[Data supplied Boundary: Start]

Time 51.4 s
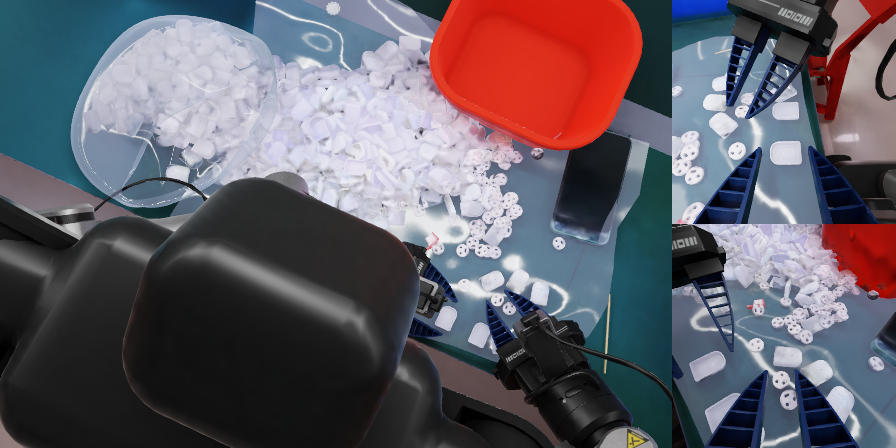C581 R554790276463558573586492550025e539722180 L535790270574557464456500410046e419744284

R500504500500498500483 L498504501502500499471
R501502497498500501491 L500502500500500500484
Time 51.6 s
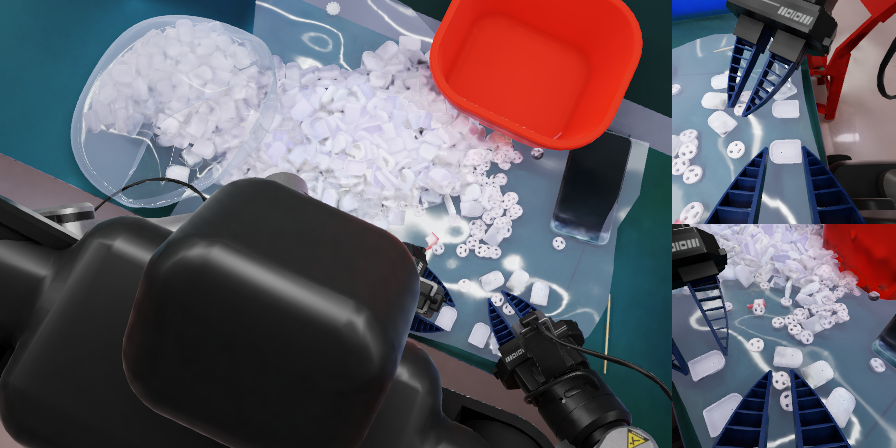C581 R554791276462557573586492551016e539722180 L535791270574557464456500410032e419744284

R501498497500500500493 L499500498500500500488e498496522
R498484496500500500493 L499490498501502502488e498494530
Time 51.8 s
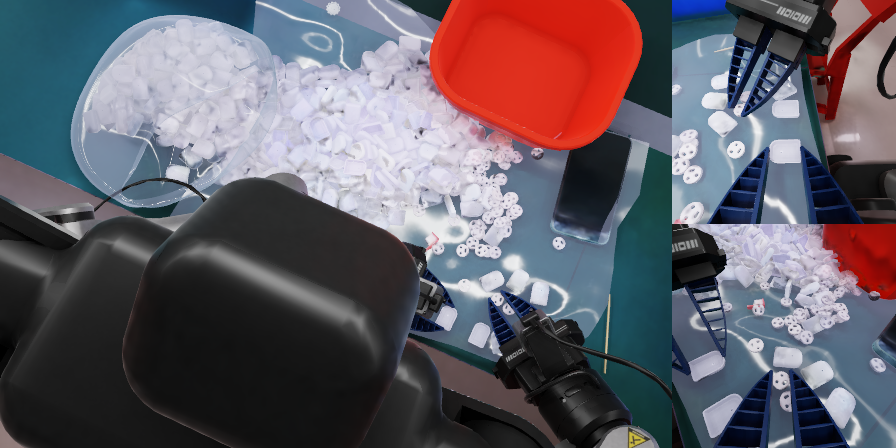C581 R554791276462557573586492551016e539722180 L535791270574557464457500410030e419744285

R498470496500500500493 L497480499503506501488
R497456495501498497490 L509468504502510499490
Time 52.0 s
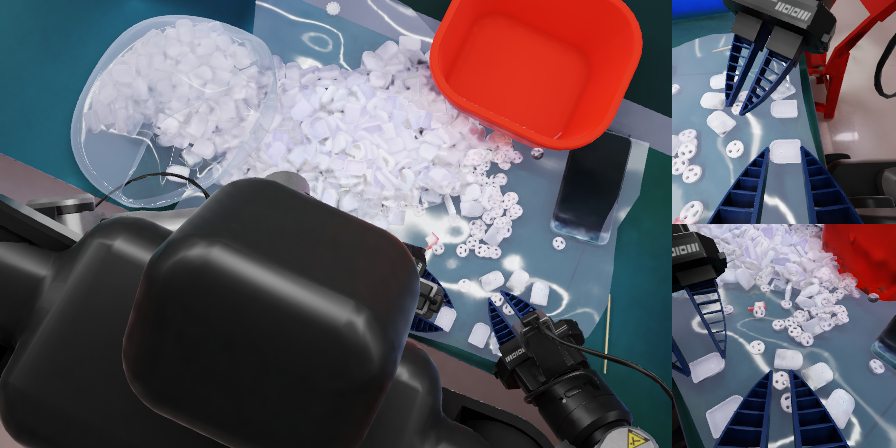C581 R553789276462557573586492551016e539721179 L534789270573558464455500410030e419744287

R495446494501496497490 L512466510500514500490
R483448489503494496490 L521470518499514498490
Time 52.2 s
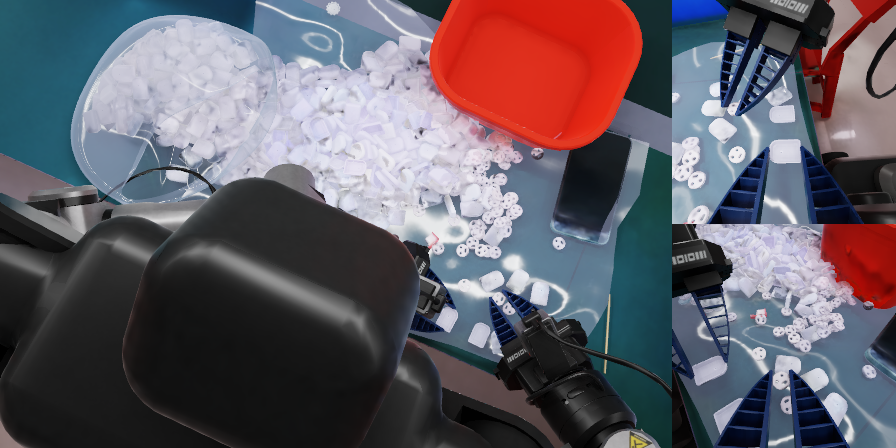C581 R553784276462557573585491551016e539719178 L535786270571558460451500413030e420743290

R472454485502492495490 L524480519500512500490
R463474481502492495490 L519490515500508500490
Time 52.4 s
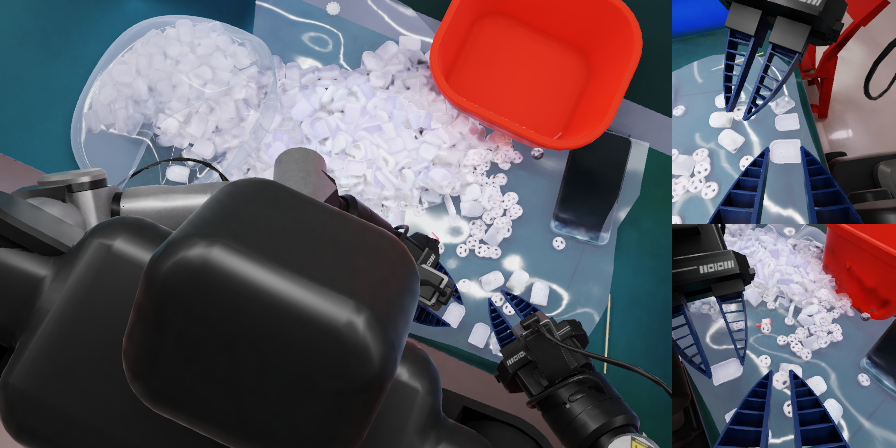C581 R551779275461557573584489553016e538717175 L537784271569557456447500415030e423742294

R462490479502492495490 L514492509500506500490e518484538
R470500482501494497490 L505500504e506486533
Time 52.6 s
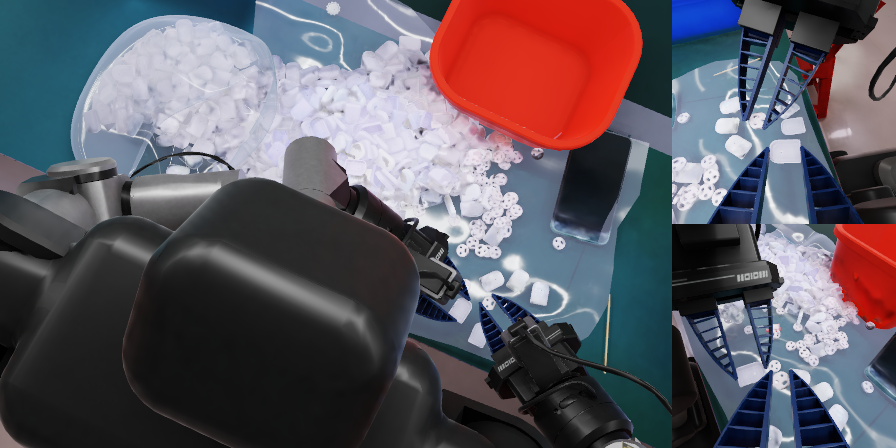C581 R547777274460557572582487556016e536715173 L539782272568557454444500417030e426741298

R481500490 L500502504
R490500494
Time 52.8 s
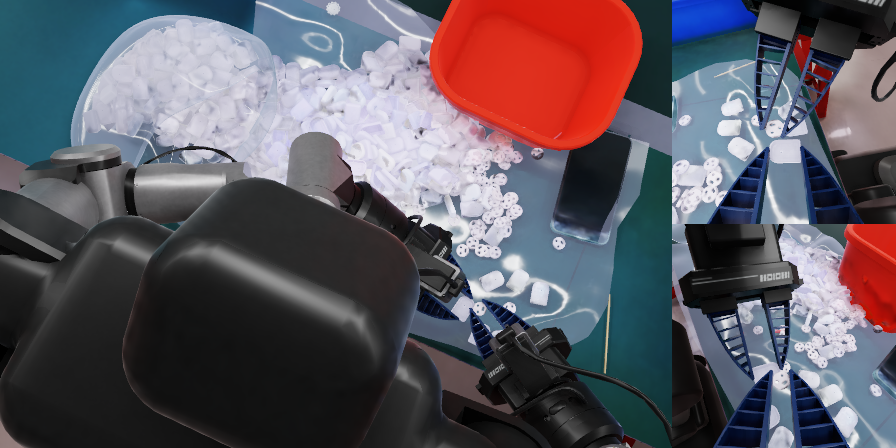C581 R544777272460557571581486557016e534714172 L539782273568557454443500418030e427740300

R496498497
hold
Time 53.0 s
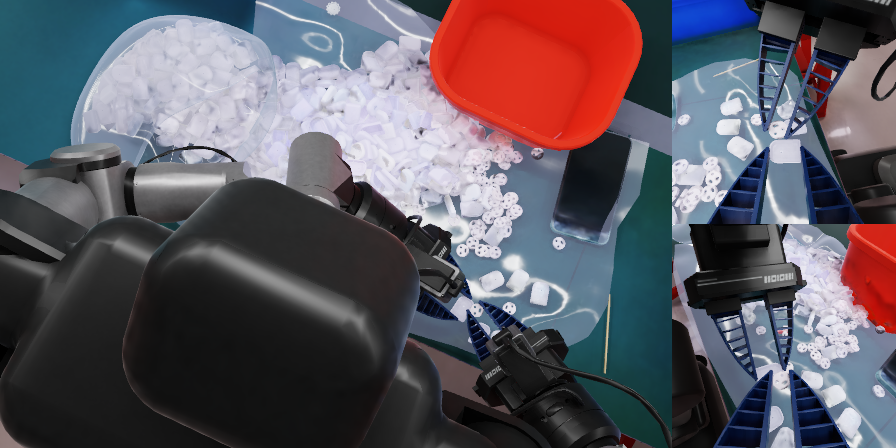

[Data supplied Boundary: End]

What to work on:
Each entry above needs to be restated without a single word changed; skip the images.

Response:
Time 51.4 s
C581 R554790276463558573586492550025e539722180 L535790270574557464456500410046e419744284

R500504500500498500483 L498504501502500499471
R501502497498500501491 L500502500500500500484
Time 51.6 s
C581 R554791276462557573586492551016e539722180 L535791270574557464456500410032e419744284

R501498497500500500493 L499500498500500500488e498496522
R498484496500500500493 L499490498501502502488e498494530
Time 51.8 s
C581 R554791276462557573586492551016e539722180 L535791270574557464457500410030e419744285

R498470496500500500493 L497480499503506501488
R497456495501498497490 L509468504502510499490
Time 52.0 s
C581 R553789276462557573586492551016e539721179 L534789270573558464455500410030e419744287

R495446494501496497490 L512466510500514500490
R483448489503494496490 L521470518499514498490
Time 52.2 s
C581 R553784276462557573585491551016e539719178 L535786270571558460451500413030e420743290

R472454485502492495490 L524480519500512500490
R463474481502492495490 L519490515500508500490
Time 52.4 s
C581 R551779275461557573584489553016e538717175 L537784271569557456447500415030e423742294

R462490479502492495490 L514492509500506500490e518484538
R470500482501494497490 L505500504e506486533
Time 52.6 s
C581 R547777274460557572582487556016e536715173 L539782272568557454444500417030e426741298

R481500490 L500502504
R490500494
Time 52.8 s
C581 R544777272460557571581486557016e534714172 L539782273568557454443500418030e427740300

R496498497
hold
Time 53.0 s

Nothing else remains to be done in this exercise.